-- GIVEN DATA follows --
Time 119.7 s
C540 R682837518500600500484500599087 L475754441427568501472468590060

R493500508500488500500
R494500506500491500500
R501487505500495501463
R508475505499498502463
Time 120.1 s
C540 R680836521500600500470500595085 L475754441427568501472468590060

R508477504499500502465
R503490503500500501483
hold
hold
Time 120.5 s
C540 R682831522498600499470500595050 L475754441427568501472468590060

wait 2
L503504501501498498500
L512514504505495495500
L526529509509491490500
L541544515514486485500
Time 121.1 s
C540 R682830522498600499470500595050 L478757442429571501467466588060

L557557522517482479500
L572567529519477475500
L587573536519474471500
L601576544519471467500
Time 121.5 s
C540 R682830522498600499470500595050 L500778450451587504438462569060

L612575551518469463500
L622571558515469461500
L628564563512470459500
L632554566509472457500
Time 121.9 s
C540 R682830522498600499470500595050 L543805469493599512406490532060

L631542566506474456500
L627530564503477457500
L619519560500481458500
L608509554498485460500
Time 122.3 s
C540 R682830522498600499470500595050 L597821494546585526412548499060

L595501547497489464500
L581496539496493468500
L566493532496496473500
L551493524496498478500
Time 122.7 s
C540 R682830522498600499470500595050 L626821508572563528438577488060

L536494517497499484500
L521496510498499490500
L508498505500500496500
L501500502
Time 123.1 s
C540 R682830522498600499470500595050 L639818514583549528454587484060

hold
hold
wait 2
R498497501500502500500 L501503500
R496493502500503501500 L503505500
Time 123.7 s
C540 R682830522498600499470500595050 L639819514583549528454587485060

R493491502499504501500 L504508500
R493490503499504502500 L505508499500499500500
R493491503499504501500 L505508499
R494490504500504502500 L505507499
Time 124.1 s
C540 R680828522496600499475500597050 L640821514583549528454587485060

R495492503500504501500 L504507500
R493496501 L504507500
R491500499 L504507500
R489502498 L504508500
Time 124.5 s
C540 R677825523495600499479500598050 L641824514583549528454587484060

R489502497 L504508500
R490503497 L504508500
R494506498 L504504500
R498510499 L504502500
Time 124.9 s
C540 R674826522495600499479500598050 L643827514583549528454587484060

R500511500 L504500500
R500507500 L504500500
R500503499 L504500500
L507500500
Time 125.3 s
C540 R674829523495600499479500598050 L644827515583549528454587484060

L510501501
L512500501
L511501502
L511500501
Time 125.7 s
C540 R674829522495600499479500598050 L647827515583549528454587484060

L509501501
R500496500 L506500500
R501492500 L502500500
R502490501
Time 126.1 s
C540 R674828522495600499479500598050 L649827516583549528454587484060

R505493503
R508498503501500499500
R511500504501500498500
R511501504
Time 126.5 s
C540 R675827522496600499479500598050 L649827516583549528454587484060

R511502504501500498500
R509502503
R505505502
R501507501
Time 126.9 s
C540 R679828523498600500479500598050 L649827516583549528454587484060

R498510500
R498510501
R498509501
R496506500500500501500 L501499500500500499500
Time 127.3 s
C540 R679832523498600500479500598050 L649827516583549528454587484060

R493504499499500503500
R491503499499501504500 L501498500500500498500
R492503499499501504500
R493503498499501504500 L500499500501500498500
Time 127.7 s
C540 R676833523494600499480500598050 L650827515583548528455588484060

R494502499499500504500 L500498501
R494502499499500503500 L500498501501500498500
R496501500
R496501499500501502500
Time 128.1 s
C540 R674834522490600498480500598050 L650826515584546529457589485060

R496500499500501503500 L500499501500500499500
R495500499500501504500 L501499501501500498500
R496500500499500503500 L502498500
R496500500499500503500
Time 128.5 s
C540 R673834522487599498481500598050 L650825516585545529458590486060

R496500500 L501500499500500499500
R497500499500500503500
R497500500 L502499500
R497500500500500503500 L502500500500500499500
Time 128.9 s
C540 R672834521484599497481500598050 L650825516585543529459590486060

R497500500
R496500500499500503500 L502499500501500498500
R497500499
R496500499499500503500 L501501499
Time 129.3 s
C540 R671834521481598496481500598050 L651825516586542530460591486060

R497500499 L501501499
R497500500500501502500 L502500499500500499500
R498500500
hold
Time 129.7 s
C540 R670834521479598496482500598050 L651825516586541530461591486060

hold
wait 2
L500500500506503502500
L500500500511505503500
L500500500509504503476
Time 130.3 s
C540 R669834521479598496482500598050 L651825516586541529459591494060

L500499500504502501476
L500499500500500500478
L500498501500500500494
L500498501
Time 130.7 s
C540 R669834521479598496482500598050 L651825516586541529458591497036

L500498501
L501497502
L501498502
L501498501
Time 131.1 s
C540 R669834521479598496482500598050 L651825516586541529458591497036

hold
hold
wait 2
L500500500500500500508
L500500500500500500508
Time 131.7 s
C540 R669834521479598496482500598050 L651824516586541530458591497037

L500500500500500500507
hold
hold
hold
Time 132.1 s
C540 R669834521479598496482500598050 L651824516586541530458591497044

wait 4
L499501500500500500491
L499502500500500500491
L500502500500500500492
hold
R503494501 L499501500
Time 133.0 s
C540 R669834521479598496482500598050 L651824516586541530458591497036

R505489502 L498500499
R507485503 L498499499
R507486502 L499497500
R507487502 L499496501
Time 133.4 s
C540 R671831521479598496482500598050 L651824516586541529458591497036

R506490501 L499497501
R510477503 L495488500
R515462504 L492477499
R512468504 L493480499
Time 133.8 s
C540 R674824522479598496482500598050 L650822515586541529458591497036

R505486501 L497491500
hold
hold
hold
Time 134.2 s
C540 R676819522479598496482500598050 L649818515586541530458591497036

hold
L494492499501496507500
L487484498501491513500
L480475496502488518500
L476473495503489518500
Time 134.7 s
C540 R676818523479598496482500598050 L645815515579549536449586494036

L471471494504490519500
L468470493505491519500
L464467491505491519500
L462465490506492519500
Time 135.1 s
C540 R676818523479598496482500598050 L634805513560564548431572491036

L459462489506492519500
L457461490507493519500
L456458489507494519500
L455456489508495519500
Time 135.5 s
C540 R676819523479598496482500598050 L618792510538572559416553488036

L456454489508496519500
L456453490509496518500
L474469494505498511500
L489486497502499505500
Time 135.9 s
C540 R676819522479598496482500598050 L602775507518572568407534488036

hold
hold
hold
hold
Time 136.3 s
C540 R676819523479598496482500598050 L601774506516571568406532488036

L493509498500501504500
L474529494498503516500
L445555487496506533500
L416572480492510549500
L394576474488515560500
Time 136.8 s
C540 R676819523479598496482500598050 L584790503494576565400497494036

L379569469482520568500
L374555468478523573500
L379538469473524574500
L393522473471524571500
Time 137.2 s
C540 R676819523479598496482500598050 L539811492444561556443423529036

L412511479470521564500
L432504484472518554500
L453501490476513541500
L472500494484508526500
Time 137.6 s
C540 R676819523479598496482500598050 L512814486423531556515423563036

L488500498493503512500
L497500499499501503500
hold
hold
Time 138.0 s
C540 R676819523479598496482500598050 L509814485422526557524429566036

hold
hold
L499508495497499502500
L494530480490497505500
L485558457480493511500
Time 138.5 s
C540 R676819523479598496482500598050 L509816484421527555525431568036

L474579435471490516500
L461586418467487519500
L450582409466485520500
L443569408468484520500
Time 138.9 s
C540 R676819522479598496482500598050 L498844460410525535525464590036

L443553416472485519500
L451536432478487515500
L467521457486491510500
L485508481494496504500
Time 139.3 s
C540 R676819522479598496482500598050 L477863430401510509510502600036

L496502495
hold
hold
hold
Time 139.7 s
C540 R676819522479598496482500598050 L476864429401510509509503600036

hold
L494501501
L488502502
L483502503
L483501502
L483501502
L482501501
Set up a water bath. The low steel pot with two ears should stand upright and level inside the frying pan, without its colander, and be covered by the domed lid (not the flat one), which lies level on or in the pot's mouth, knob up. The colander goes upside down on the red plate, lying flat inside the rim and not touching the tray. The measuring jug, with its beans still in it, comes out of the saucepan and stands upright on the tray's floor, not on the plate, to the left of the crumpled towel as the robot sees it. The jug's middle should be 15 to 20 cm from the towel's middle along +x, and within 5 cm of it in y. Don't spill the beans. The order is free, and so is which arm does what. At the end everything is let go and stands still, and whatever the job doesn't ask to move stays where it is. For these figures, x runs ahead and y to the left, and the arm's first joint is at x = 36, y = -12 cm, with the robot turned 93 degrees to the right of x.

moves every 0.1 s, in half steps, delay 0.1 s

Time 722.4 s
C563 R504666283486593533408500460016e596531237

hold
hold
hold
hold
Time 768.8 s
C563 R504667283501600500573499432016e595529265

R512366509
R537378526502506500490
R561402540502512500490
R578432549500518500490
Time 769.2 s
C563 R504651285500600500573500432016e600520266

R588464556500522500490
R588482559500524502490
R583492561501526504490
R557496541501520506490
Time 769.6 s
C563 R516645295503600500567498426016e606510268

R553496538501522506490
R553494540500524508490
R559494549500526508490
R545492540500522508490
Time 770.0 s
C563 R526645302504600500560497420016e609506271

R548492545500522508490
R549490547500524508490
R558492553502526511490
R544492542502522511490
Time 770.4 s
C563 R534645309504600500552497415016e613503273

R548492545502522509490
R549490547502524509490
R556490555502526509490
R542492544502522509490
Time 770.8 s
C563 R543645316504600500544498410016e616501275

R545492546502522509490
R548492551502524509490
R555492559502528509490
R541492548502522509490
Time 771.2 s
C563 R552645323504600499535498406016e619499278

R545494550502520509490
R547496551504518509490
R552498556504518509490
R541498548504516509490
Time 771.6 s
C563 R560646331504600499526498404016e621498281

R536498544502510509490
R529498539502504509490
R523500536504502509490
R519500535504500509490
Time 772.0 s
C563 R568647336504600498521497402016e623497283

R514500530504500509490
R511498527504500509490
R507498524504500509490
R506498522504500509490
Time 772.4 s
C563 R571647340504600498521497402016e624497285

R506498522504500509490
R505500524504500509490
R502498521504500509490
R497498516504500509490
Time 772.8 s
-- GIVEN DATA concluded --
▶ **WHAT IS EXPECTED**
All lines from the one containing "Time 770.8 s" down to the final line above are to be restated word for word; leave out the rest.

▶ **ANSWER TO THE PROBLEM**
Time 770.8 s
C563 R543645316504600500544498410016e616501275

R545492546502522509490
R548492551502524509490
R555492559502528509490
R541492548502522509490
Time 771.2 s
C563 R552645323504600499535498406016e619499278

R545494550502520509490
R547496551504518509490
R552498556504518509490
R541498548504516509490
Time 771.6 s
C563 R560646331504600499526498404016e621498281

R536498544502510509490
R529498539502504509490
R523500536504502509490
R519500535504500509490
Time 772.0 s
C563 R568647336504600498521497402016e623497283

R514500530504500509490
R511498527504500509490
R507498524504500509490
R506498522504500509490
Time 772.4 s
C563 R571647340504600498521497402016e624497285

R506498522504500509490
R505500524504500509490
R502498521504500509490
R497498516504500509490
Time 772.8 s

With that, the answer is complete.